Recently, I started to learn background development. Although I used Java language as Android development before, the technology stack is completely different. There are too many necessary “new” concepts to learn, and before I have a full understanding of them and the code written by others, I may encounter such a cup of tea and a cigarette. A Bug that can’t be fixed in a day.

This recently encountered Bug was discovered by accident while fixing a problem left over from the project, which in a nutshell is as follows:

Service in from the outside world to receive A push of A data, the data is inserted into the database, and then through MQ push A message to service B, some processing service B will be according to the received message, including the remote call service is A way to query the data, but in the test environment is always less than the data query.
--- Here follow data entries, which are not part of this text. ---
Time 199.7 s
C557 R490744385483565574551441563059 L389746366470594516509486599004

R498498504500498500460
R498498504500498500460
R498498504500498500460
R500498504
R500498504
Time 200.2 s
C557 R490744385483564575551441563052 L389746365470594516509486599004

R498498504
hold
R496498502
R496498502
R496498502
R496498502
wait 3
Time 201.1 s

After encountering problems, we first conducted some investigations:

  • Suspect that the parameter or data insertion library is not successful, so print out the query parameters, manually copy the parameters to the library to check — there is data;

  • I suspected that there was something wrong with the SQL actually executed, so I asked my colleague to help configure MyBatis to output SQL in the log, copy the original SQL and check it in the database — there was data;

  • In the local connection test environment database, the code under breakpoint debugging – can normally get data;

After wondering for a while, continue to investigate:

  • Suspecting a problem with the database connection of the test environment program, I tested some other library functions — data is fine;

  • Suspect that there is a problem with the package in the test environment, so ask o&M colleagues to copy the JAR package from the container and check the configuration — no problem;

  • Suspect that the test environment remote call failed, so log at the remote call — no exception;

  • Dubbo Admin: The number of nodes is normal and the network segment is normal.
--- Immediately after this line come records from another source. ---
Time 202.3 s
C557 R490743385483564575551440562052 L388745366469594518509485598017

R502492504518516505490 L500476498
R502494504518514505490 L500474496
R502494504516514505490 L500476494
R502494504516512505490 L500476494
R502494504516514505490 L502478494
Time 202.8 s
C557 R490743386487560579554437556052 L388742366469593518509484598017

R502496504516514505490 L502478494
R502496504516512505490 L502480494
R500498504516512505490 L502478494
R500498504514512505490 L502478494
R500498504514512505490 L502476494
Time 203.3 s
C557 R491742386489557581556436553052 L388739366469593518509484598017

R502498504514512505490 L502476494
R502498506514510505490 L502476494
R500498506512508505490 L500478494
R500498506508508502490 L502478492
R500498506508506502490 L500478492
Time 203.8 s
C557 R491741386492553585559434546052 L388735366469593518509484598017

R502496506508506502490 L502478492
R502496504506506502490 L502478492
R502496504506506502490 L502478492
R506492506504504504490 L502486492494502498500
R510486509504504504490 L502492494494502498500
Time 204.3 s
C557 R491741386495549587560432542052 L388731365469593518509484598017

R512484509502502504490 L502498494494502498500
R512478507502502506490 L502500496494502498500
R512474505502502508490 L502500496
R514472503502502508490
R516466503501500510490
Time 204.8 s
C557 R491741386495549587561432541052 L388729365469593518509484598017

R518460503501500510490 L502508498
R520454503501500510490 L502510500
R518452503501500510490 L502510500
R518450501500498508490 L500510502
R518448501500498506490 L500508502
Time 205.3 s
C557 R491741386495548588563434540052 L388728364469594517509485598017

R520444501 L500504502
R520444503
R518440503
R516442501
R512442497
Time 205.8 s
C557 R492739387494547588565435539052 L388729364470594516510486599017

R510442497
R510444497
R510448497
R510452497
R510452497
  • It is suspected that there is A problem with the deployment of A node of service A in the test environment. Therefore, operation and maintenance colleagues are requested to manually execute remote calls one by one through Telnet — data can be retrieved normally.

  • Immediately after a failed case, the same message is manually pushed to service B again — data can be retrieved;

It wasn’t until I finally noticed that, from the logs, the time difference between service A’s plug-in and service B’s remote call to service A’s method was only 1 millisecond. Could it be that everything happened so fast that the database couldn’t find the data it had just written? Or is the plugin not in effect at the time of query?

With that in mind, I finally took a closer look at the code for the insert library and sent messages section, and saw this:


     

    @Override

    @Transactional(...)

    public boolean doSomething() {

    .

    // Insert data

    // Send a message

    .

    }

Copy the code

Yes, insert data and send messages are written in a transaction. Although I don’t know much about the database, or know something about the characteristic of transaction, send messages, do not just insert data in the database, and will only take effect after the transaction is committed, that is, service B after receiving the message remote calls back to service A want to find just inserting data, can you check to the luck of the draw, depending on the transaction has been performed at this time.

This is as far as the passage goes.